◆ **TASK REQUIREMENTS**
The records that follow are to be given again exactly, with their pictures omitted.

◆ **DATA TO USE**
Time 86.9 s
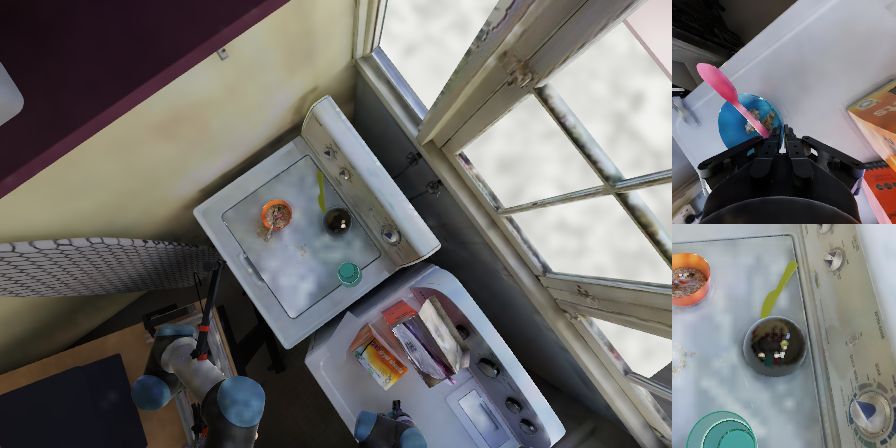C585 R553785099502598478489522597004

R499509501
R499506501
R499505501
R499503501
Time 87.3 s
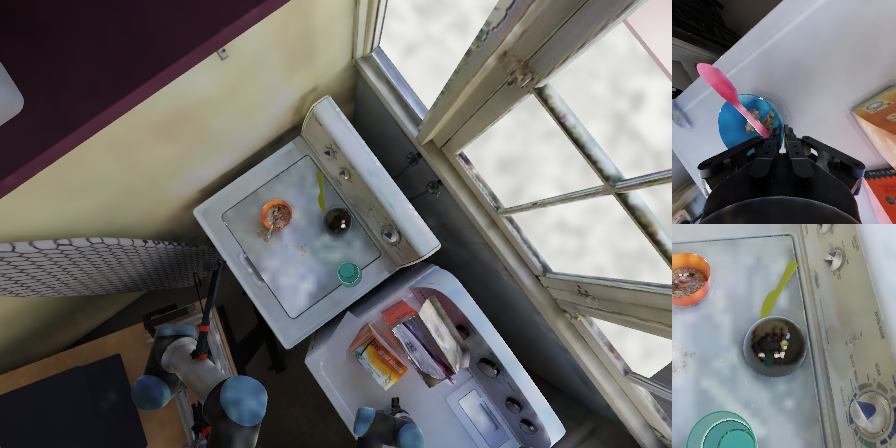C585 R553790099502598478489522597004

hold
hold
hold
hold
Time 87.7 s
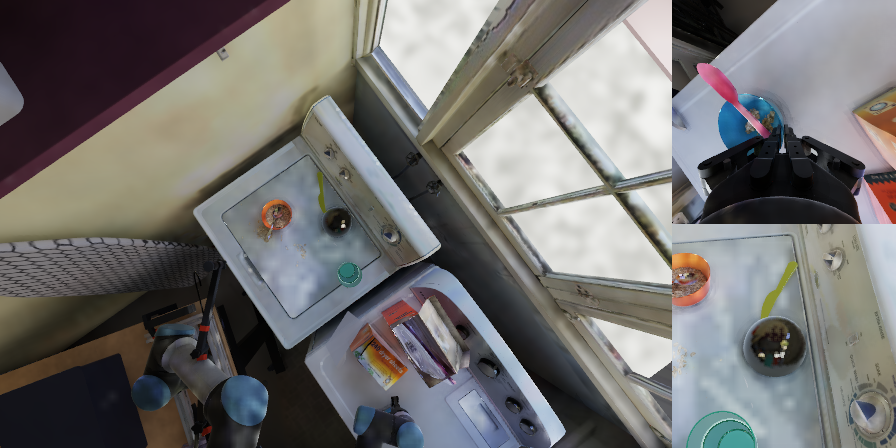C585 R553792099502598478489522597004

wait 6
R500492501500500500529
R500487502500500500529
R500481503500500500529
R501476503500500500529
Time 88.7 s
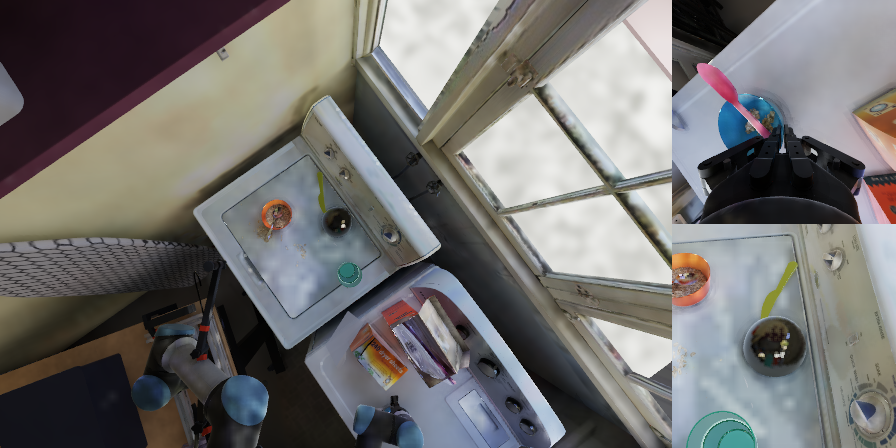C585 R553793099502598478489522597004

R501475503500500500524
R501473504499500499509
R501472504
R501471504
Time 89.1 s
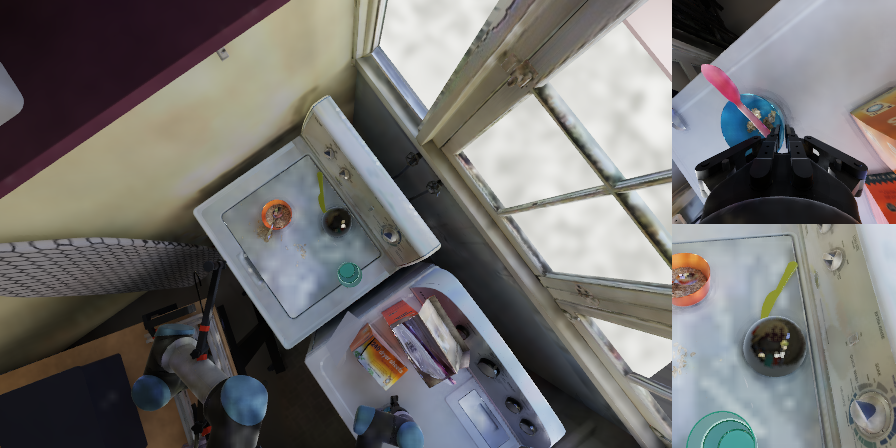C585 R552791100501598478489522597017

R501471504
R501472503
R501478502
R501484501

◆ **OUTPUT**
Time 86.9 s
C585 R553785099502598478489522597004

R499509501
R499506501
R499505501
R499503501
Time 87.3 s
C585 R553790099502598478489522597004

hold
hold
hold
hold
Time 87.7 s
C585 R553792099502598478489522597004

wait 6
R500492501500500500529
R500487502500500500529
R500481503500500500529
R501476503500500500529
Time 88.7 s
C585 R553793099502598478489522597004

R501475503500500500524
R501473504499500499509
R501472504
R501471504
Time 89.1 s
C585 R552791100501598478489522597017

R501471504
R501472503
R501478502
R501484501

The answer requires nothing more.